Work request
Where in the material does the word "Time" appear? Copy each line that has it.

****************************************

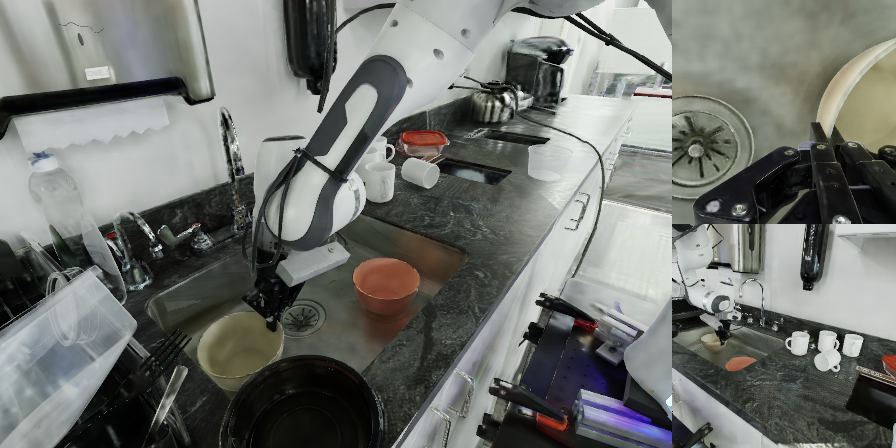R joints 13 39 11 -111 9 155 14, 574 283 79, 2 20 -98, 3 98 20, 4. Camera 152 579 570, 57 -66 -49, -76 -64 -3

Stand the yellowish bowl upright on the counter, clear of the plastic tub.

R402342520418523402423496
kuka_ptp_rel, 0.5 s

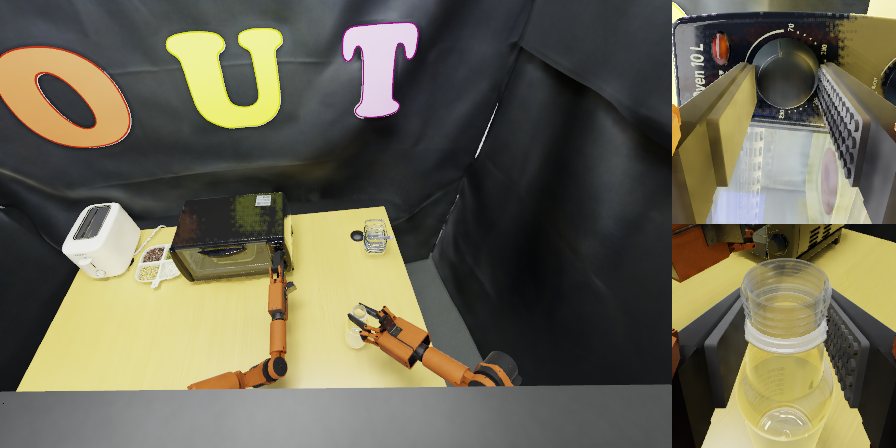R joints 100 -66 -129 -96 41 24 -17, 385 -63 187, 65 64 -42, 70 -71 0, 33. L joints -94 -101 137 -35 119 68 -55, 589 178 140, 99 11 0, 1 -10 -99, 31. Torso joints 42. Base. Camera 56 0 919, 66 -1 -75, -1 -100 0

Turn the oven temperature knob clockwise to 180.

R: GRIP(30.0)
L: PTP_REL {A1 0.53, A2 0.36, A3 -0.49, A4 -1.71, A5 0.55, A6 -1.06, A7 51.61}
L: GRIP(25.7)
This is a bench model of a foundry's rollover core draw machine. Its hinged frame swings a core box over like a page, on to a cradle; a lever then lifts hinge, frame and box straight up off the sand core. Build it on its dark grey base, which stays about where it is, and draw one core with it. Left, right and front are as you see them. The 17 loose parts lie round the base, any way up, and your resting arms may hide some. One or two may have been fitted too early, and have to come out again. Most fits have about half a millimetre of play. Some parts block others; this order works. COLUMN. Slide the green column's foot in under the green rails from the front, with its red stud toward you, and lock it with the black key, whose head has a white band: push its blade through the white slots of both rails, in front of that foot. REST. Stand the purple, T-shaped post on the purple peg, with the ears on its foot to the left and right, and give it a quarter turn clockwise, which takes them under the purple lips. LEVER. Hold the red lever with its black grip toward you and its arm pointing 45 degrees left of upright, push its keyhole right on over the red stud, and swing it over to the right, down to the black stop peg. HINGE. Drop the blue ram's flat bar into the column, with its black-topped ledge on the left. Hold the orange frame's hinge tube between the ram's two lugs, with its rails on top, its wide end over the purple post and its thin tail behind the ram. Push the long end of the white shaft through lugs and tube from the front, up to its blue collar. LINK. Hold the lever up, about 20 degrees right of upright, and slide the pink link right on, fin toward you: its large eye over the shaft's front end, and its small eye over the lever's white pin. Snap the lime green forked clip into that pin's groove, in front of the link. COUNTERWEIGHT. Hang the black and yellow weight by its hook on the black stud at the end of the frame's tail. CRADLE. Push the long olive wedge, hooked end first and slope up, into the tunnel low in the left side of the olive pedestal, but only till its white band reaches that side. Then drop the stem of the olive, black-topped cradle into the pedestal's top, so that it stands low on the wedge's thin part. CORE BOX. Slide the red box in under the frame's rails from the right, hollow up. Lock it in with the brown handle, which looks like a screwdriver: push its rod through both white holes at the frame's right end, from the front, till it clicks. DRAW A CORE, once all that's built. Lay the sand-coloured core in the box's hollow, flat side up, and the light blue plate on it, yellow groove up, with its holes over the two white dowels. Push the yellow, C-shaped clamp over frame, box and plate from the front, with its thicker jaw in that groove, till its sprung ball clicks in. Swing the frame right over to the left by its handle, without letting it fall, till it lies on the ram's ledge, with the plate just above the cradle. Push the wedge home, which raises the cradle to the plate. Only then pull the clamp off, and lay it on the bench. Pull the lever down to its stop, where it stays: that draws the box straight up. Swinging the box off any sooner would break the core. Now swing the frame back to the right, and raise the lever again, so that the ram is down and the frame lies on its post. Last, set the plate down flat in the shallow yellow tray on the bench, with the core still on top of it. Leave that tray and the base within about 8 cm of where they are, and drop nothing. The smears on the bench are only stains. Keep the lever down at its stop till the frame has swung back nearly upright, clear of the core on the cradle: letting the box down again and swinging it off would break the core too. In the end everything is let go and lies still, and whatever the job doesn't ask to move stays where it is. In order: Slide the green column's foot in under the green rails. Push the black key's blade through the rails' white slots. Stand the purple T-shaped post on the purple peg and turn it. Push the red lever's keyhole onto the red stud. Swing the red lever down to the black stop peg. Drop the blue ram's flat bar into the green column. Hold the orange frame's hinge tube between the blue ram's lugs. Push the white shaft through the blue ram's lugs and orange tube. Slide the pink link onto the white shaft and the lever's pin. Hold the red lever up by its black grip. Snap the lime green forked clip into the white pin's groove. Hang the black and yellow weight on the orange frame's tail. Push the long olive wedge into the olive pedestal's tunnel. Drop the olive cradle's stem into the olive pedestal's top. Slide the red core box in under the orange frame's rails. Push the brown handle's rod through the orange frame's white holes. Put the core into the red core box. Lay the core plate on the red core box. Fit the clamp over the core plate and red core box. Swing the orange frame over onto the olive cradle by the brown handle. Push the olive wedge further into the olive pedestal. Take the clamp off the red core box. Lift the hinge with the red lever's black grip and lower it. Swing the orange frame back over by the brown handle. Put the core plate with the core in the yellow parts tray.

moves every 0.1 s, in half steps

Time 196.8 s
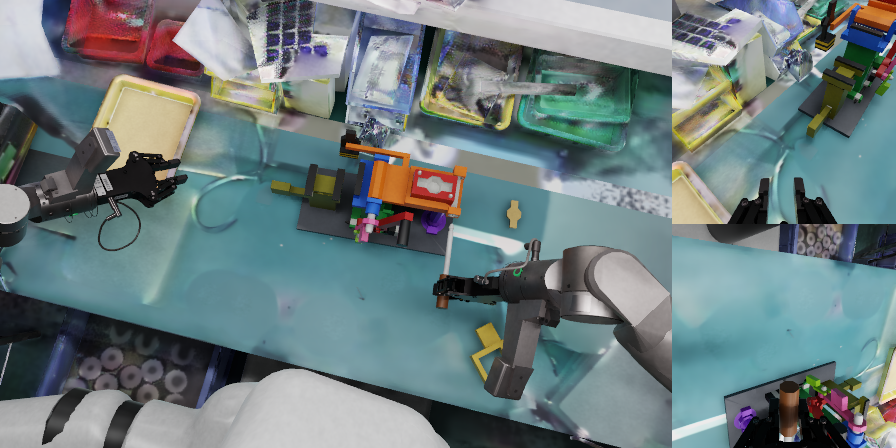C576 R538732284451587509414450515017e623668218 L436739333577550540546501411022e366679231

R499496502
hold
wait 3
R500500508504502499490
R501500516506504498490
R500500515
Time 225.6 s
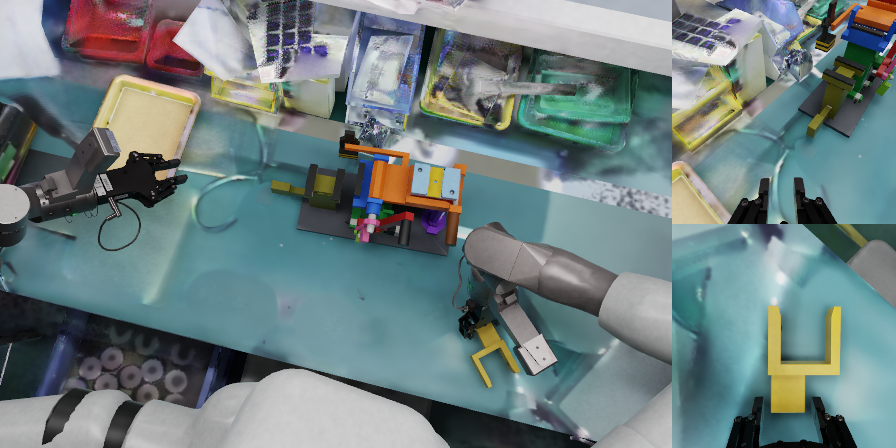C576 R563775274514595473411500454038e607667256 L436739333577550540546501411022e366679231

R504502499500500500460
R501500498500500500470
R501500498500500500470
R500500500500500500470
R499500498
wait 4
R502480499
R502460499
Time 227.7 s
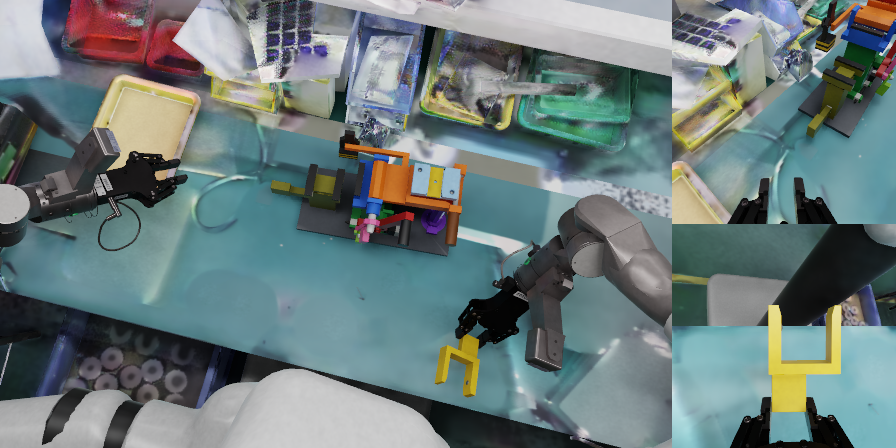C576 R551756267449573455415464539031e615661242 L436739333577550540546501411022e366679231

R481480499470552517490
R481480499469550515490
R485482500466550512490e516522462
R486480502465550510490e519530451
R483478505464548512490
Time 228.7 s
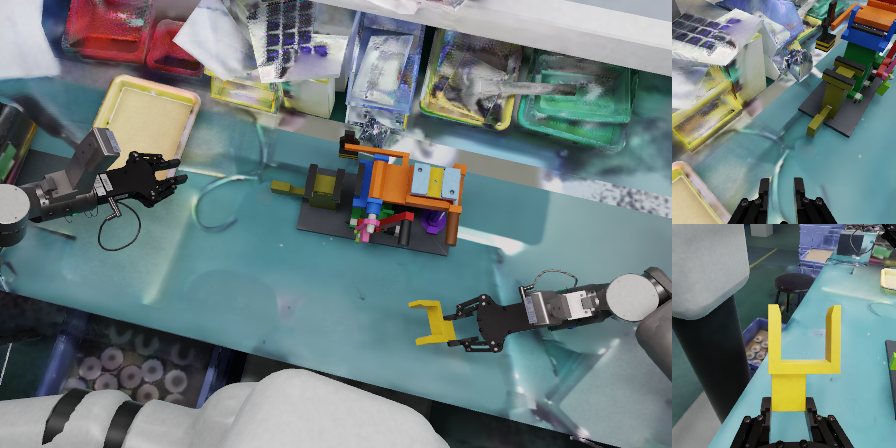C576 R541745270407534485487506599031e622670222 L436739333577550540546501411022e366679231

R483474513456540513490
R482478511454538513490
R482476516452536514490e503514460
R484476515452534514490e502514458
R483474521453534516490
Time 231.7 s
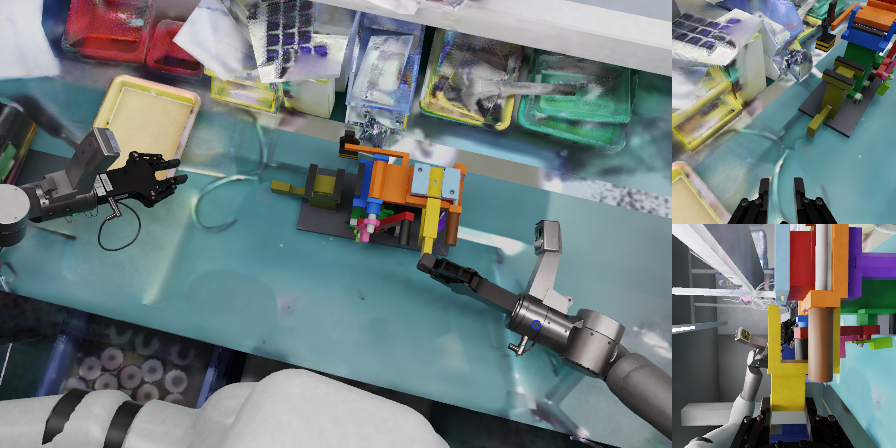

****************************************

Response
Time 196.8 s
Time 225.6 s
Time 227.7 s
Time 228.7 s
Time 231.7 s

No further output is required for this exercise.